Morgan's traffic signal was perhaps better known than his "safety hood." The legend in this case relates that, after witnessing a horrific accident between a horse-drawn vehicle and an automobile in downtown Cleveland, Morgan was inspired to invent a traffic signal to prevent such accidents. The patent documents show a device based on a mechanical semaphore system not unlike that first used in modern traffic control in London in 1868, and employed in a number of subsequent designs. What was new about Morgan's device was his design to operate it via a crank from one of the street-corners, and the inexpensive design of its manufacture. It was not, however, the ancestor of the modern three-light traffic signal, which had already been developed some years earlier in Detroit. Ian Taggart has an excellent website which dispels the myths, and shows where the Morgan signal fit into the history of such devices.

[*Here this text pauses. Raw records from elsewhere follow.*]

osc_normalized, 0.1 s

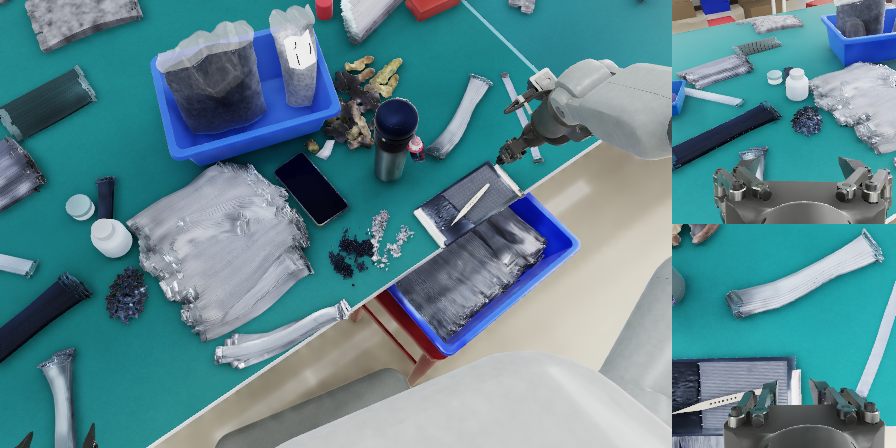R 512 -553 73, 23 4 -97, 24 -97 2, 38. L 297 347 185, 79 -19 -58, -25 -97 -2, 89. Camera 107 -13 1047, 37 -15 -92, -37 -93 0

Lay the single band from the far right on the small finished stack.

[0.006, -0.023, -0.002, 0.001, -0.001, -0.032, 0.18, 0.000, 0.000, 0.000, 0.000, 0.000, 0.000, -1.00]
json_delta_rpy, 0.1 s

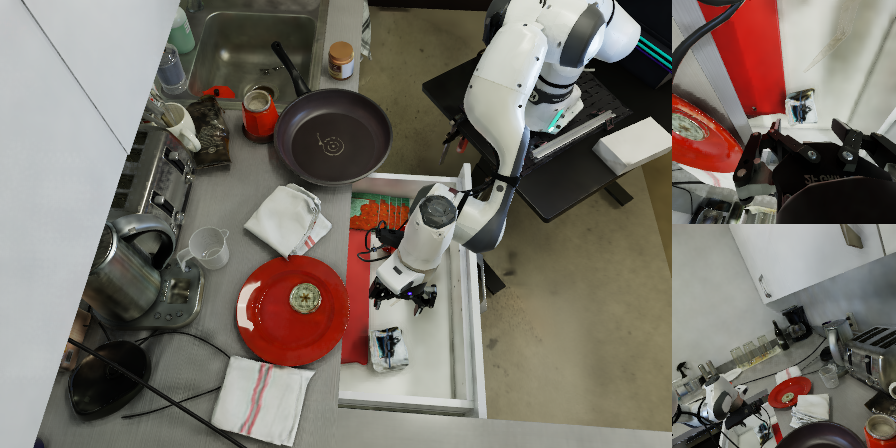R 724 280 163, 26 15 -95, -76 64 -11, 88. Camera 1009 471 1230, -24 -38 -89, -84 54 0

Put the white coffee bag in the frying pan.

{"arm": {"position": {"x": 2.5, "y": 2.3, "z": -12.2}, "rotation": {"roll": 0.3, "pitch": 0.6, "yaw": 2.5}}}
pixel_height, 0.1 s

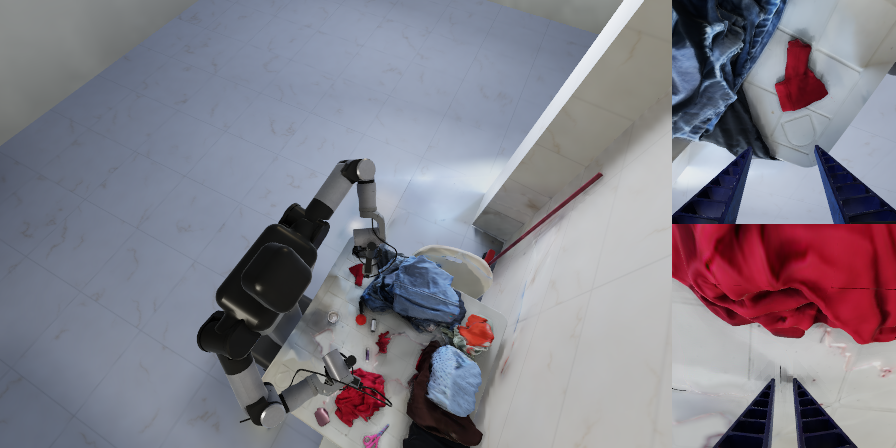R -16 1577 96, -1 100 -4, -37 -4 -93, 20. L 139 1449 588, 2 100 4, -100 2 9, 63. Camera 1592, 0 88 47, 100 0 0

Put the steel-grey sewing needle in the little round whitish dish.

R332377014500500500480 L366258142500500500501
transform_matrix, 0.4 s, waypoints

In later years, Morgan suffered from a variety of health problems which he believed were related to his exposure to toxins present at the crib disaster, but was unsuccessful in his attempts to be compensated by the city. He developed glaucoma, for which he sought treatment at the Mayo Clinic, but by the late 1950's he was nearly blind. Nonetheless, he continued work on his inventions; one of his last was a self-extinguishing cigarette. Garrett Augustus Morgan died in 1963.